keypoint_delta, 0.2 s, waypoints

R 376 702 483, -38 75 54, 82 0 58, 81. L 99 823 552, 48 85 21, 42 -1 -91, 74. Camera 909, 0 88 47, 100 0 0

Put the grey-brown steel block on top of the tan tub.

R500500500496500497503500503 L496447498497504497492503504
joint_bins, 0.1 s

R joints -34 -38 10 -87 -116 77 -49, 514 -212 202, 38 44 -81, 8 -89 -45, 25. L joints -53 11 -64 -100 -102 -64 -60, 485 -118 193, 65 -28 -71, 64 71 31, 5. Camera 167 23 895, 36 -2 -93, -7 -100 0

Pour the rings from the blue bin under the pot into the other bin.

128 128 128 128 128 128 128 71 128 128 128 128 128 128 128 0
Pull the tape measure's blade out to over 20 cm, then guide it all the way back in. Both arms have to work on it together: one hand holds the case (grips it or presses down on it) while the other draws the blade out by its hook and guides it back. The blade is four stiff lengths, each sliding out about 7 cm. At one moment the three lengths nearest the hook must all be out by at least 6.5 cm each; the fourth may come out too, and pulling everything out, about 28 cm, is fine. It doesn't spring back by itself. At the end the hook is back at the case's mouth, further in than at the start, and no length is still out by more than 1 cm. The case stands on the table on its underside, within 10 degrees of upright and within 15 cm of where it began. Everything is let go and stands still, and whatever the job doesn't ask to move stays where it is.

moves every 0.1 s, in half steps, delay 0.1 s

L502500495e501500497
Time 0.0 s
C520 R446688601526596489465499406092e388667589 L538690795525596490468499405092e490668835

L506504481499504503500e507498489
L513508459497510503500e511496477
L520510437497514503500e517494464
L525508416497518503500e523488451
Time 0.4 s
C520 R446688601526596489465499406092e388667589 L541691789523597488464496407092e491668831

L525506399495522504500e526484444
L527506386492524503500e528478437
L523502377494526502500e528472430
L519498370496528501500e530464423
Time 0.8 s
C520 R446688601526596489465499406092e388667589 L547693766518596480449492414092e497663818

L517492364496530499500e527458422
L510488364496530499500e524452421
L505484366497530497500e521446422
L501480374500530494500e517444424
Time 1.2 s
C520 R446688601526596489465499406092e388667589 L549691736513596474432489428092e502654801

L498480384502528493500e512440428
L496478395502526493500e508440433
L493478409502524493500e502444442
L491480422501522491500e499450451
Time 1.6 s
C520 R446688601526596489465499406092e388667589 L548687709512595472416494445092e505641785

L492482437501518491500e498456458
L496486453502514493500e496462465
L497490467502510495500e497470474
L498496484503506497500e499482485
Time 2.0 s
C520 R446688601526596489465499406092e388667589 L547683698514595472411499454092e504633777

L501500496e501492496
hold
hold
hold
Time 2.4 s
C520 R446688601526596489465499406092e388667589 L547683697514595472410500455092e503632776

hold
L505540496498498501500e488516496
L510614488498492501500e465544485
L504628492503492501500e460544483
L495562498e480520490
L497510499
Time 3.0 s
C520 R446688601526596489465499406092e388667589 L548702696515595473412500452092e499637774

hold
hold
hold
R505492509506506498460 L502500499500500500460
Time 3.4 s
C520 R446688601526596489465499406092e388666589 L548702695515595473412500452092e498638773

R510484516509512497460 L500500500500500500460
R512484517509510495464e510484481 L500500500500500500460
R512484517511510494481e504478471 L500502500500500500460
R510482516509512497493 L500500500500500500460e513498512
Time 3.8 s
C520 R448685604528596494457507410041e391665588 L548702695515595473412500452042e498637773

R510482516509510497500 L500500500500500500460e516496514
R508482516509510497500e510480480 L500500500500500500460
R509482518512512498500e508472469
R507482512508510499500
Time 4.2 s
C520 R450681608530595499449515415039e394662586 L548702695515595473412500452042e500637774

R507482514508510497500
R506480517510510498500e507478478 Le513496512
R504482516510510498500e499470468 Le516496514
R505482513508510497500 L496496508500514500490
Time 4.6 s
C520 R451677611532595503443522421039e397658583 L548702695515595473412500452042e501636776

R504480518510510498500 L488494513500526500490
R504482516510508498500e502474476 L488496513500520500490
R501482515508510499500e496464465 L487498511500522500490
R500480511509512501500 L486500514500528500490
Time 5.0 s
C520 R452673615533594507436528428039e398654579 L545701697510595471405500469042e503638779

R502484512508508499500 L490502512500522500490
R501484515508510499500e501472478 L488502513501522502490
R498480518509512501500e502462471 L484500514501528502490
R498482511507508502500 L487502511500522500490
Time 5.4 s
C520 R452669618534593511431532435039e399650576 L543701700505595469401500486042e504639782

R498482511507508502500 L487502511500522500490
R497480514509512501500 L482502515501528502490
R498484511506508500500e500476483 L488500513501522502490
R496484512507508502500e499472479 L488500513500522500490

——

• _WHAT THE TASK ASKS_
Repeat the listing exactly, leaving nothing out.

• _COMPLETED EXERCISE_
keypoint_delta, 0.2 s, waypoints

R 376 702 483, -38 75 54, 82 0 58, 81. L 99 823 552, 48 85 21, 42 -1 -91, 74. Camera 909, 0 88 47, 100 0 0

Put the grey-brown steel block on top of the tan tub.

R500500500496500497503500503 L496447498497504497492503504
joint_bins, 0.1 s

R joints -34 -38 10 -87 -116 77 -49, 514 -212 202, 38 44 -81, 8 -89 -45, 25. L joints -53 11 -64 -100 -102 -64 -60, 485 -118 193, 65 -28 -71, 64 71 31, 5. Camera 167 23 895, 36 -2 -93, -7 -100 0

Pour the rings from the blue bin under the pot into the other bin.

128 128 128 128 128 128 128 71 128 128 128 128 128 128 128 0
Pull the tape measure's blade out to over 20 cm, then guide it all the way back in. Both arms have to work on it together: one hand holds the case (grips it or presses down on it) while the other draws the blade out by its hook and guides it back. The blade is four stiff lengths, each sliding out about 7 cm. At one moment the three lengths nearest the hook must all be out by at least 6.5 cm each; the fourth may come out too, and pulling everything out, about 28 cm, is fine. It doesn't spring back by itself. At the end the hook is back at the case's mouth, further in than at the start, and no length is still out by more than 1 cm. The case stands on the table on its underside, within 10 degrees of upright and within 15 cm of where it began. Everything is let go and stands still, and whatever the job doesn't ask to move stays where it is.

moves every 0.1 s, in half steps, delay 0.1 s

L502500495e501500497
Time 0.0 s
C520 R446688601526596489465499406092e388667589 L538690795525596490468499405092e490668835

L506504481499504503500e507498489
L513508459497510503500e511496477
L520510437497514503500e517494464
L525508416497518503500e523488451
Time 0.4 s
C520 R446688601526596489465499406092e388667589 L541691789523597488464496407092e491668831

L525506399495522504500e526484444
L527506386492524503500e528478437
L523502377494526502500e528472430
L519498370496528501500e530464423
Time 0.8 s
C520 R446688601526596489465499406092e388667589 L547693766518596480449492414092e497663818

L517492364496530499500e527458422
L510488364496530499500e524452421
L505484366497530497500e521446422
L501480374500530494500e517444424
Time 1.2 s
C520 R446688601526596489465499406092e388667589 L549691736513596474432489428092e502654801

L498480384502528493500e512440428
L496478395502526493500e508440433
L493478409502524493500e502444442
L491480422501522491500e499450451
Time 1.6 s
C520 R446688601526596489465499406092e388667589 L548687709512595472416494445092e505641785

L492482437501518491500e498456458
L496486453502514493500e496462465
L497490467502510495500e497470474
L498496484503506497500e499482485
Time 2.0 s
C520 R446688601526596489465499406092e388667589 L547683698514595472411499454092e504633777

L501500496e501492496
hold
hold
hold
Time 2.4 s
C520 R446688601526596489465499406092e388667589 L547683697514595472410500455092e503632776

hold
L505540496498498501500e488516496
L510614488498492501500e465544485
L504628492503492501500e460544483
L495562498e480520490
L497510499
Time 3.0 s
C520 R446688601526596489465499406092e388667589 L548702696515595473412500452092e499637774

hold
hold
hold
R505492509506506498460 L502500499500500500460
Time 3.4 s
C520 R446688601526596489465499406092e388666589 L548702695515595473412500452092e498638773

R510484516509512497460 L500500500500500500460
R512484517509510495464e510484481 L500500500500500500460
R512484517511510494481e504478471 L500502500500500500460
R510482516509512497493 L500500500500500500460e513498512
Time 3.8 s
C520 R448685604528596494457507410041e391665588 L548702695515595473412500452042e498637773

R510482516509510497500 L500500500500500500460e516496514
R508482516509510497500e510480480 L500500500500500500460
R509482518512512498500e508472469
R507482512508510499500
Time 4.2 s
C520 R450681608530595499449515415039e394662586 L548702695515595473412500452042e500637774

R507482514508510497500
R506480517510510498500e507478478 Le513496512
R504482516510510498500e499470468 Le516496514
R505482513508510497500 L496496508500514500490
Time 4.6 s
C520 R451677611532595503443522421039e397658583 L548702695515595473412500452042e501636776

R504480518510510498500 L488494513500526500490
R504482516510508498500e502474476 L488496513500520500490
R501482515508510499500e496464465 L487498511500522500490
R500480511509512501500 L486500514500528500490
Time 5.0 s
C520 R452673615533594507436528428039e398654579 L545701697510595471405500469042e503638779

R502484512508508499500 L490502512500522500490
R501484515508510499500e501472478 L488502513501522502490
R498480518509512501500e502462471 L484500514501528502490
R498482511507508502500 L487502511500522500490
Time 5.4 s
C520 R452669618534593511431532435039e399650576 L543701700505595469401500486042e504639782

R498482511507508502500 L487502511500522500490
R497480514509512501500 L482502515501528502490
R498484511506508500500e500476483 L488500513501522502490
R496484512507508502500e499472479 L488500513500522500490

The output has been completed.